Вечерело. На небе появились одна за другой мерцающие звёздочки. По мере того, как небо темнело, звёзд высыпало всё больше и больше. Костров жечь не было велено. Лесок, где остановились макеевцы, был небольшой. Молодые дубочки и невысокие ели чуть–чуть укрывали собой вооружённых людей, и уж никак не могли служить доброй защитой, если бы здесь пришлось занимать оборону.
На привале хлопцы раскупорили консервные банки и закусили. Командиры отделений, готовясь к ночлегу, велели наломать еловых веток. Среди партизан укрепилось мнение, что смолистые еловые ветки не пропускают сырости от влажной лесной почвы, предохраняя людей от простуды. Длинный путь, пройденный партизанами, давал себя знать: ныли ноги, ломило спину. Почти каждый партизан что‑нибудь нёс — кто миномёт, кто щит станкового пулемёта, кто тело «Максима», кто патроны или тол. Даже винтовка казалась теперь непомерно тяжёлой. Одних продуктов питания было у каждого не меньше восьми–десяти килограммов. А ведь известно, что самая лёгкая вещь становится непосильной тяжестью в конце пути, словно каждый пройденный километр повисает незримым грузом на заплечную сумку.
Лёгкий ветерок, пробегавший по вершинам деревьев, шумел тихо и монотонно. В потемневшем небе, ярко горя, трепетали звёзды, словно через дырявый театральный занавес просвечивал мерцающий электрический свет. Утомление быстро овладевало людьми, прошедшими в этот день почти сорок километров.
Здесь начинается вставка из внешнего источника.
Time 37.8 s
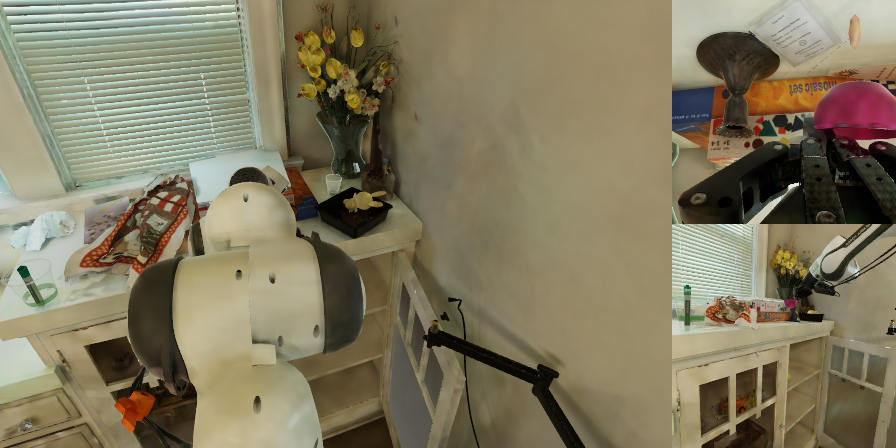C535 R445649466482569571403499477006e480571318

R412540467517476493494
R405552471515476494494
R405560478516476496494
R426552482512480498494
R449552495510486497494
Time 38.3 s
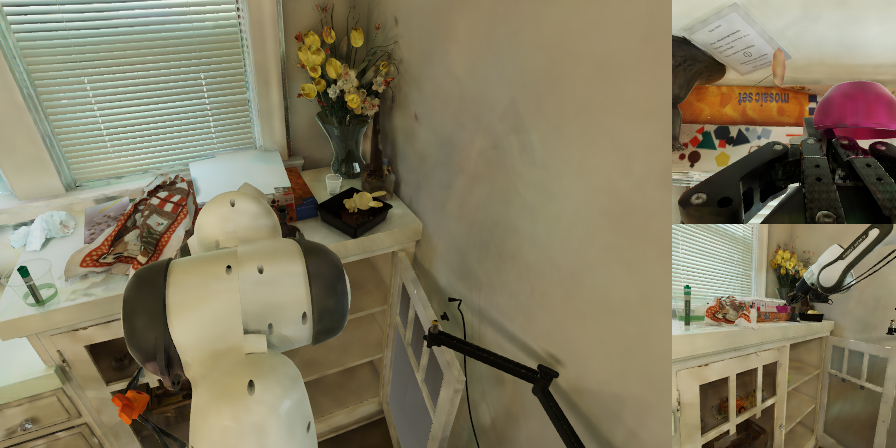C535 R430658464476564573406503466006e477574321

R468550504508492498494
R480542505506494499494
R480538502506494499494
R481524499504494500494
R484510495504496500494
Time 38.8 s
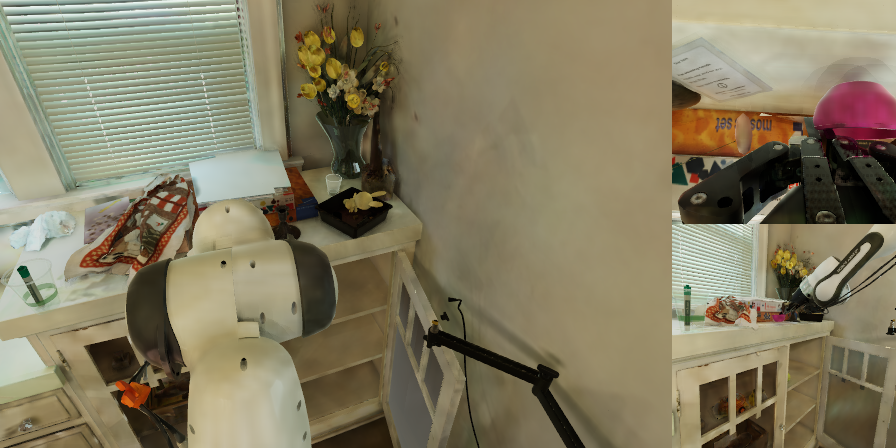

Говор постепенно стал смолкать и, наконец, всё погрузилось в сон. Только ветер шумел зелёной листвой деревьев, да иногда раздавались осторожные, шаги сменявшихся на постах часовых и тихий шёпот разводящего. Под одним плащом, прижавшись друг к другу, спали Макей и комиссар Хачтарян.
XV
Как всегда, Макей проснулся рано, ещё до восхода солнца, вскочил и, потянувшись, хрустнул суставами рук. Он вынул из кармана свою трубочку, хотел было закурить, но, не обнаружив в карманах табаку, с сожалением положил её обратно. Андрюша Елозин лежал неподалёку животом вниз, подложив под голову вещевой мешок. «Как это он так спит? — думал Макей, глядя на адъютанта. — А вот я даже на боку не могу, только ьа спине. Кто‑то говорил, что на спине спят только женщины». Поймав себя на этих мыслях, Макей выругался. «Какая чушь, однако, лезет в голову. Надо обдумать ещё раз путь дальнейшего движения».
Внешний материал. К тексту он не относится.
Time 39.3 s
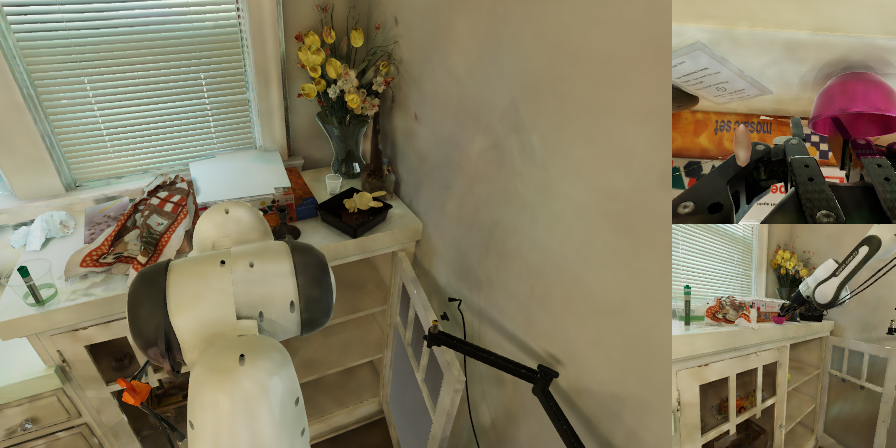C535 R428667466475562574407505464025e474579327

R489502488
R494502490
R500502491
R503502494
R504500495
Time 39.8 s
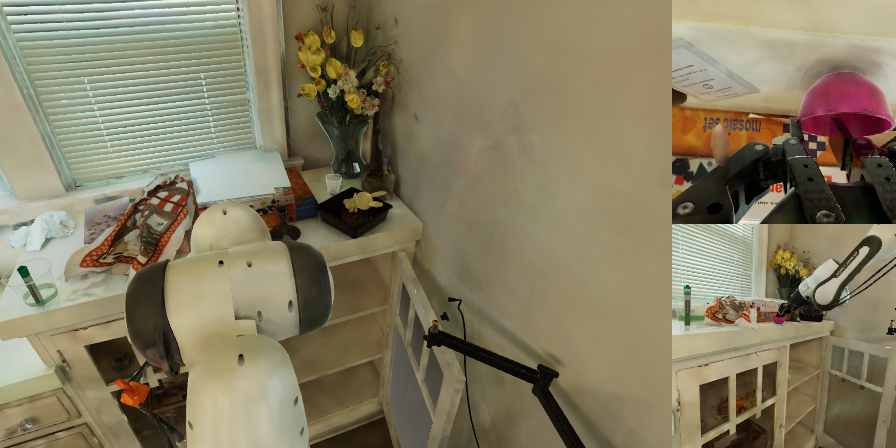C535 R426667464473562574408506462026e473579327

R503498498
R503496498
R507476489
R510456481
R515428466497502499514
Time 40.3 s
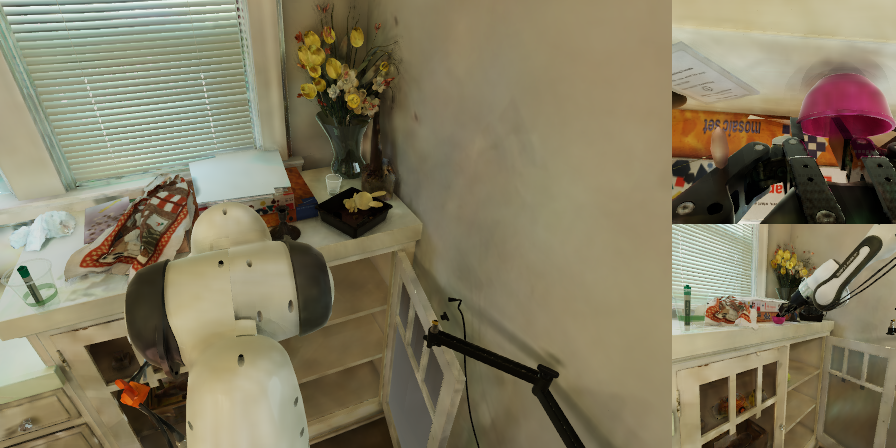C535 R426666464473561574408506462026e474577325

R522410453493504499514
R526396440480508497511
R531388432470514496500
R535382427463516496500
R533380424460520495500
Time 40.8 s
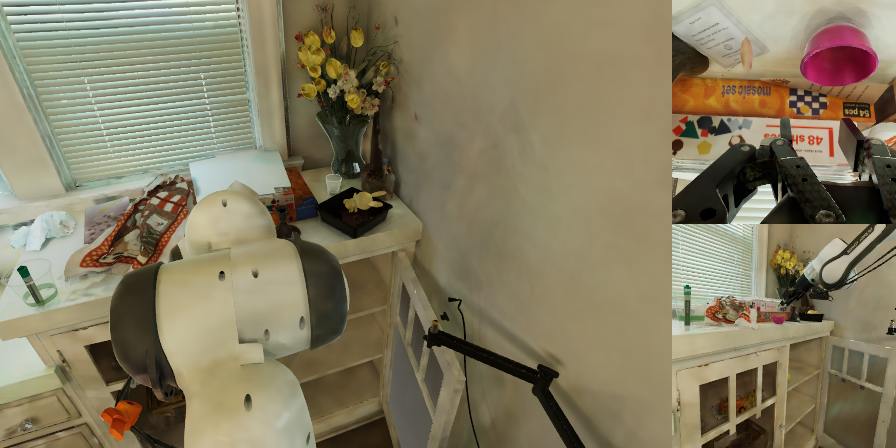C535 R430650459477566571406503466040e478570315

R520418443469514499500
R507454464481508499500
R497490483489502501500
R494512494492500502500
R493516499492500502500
Комиссар проснулся и посмотрел на Макея своими большими смеющимися глазами.
— Ты чего, комиссар? Всё смеёшься?
— А ты всё думаешь?
— Я вот думаю, не разгромить ли нам волость Журавель? А?
— Толково! — одобрил Хачтарян. — Представь сэбэ, Макэй, ведь и я аб этом падумад вчера.
— Значит, решено?
— Надо ещё падумать, кацо.
Подумать, действительно, надо было. При удаче в. народе заговорят о партизанах. Народ воспрянет духом: значит, скажут, есть люди, которые не сложили оружие перед врагами, и сами тогда пойдут в партизаны. Но и немцы насторожатся: усилят гарнизоны, охрану дорог.
И всё же соблазн был настолько велик, что Макей и Хачтарян решили сегодня же ночью разгромить Журавель. И это удалось осуществить с помощью орловских партизан из отряда Вощилы. Помещение волости было сожжено, в огне погибли и все документы, налоговые квитанции, списки граждан. Бургомистра убили.
Вскоре после этого макеевцы разгромили большой немецкий гарнизон, стоявший в Никоновичах. Это был, пожалуй, один из самых тяжёлых боёв после Развад. Освобождённые жители Никоновичей сказали Макею и Хачтаряну про станцию Прибор, где за колючей проволокой томятся советские люди.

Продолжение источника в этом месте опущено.